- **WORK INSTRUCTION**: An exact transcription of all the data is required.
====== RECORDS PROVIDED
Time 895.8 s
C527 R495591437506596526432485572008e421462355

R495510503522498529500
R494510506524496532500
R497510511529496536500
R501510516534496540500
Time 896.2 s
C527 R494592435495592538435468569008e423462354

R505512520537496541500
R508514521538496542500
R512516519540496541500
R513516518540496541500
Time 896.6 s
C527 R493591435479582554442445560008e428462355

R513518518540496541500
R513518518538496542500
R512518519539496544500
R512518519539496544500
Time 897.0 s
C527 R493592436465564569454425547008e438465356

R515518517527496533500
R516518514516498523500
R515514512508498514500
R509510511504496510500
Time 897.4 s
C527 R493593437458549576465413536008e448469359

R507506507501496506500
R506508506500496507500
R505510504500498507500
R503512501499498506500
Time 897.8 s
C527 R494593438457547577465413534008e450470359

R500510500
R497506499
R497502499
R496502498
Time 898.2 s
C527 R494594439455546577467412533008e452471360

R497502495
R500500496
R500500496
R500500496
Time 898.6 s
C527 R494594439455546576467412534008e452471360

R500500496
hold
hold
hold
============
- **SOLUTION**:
Time 895.8 s
C527 R495591437506596526432485572008e421462355

R495510503522498529500
R494510506524496532500
R497510511529496536500
R501510516534496540500
Time 896.2 s
C527 R494592435495592538435468569008e423462354

R505512520537496541500
R508514521538496542500
R512516519540496541500
R513516518540496541500
Time 896.6 s
C527 R493591435479582554442445560008e428462355

R513518518540496541500
R513518518538496542500
R512518519539496544500
R512518519539496544500
Time 897.0 s
C527 R493592436465564569454425547008e438465356

R515518517527496533500
R516518514516498523500
R515514512508498514500
R509510511504496510500
Time 897.4 s
C527 R493593437458549576465413536008e448469359

R507506507501496506500
R506508506500496507500
R505510504500498507500
R503512501499498506500
Time 897.8 s
C527 R494593438457547577465413534008e450470359

R500510500
R497506499
R497502499
R496502498
Time 898.2 s
C527 R494594439455546577467412533008e452471360

R497502495
R500500496
R500500496
R500500496
Time 898.6 s
C527 R494594439455546576467412534008e452471360

R500500496
hold
hold
hold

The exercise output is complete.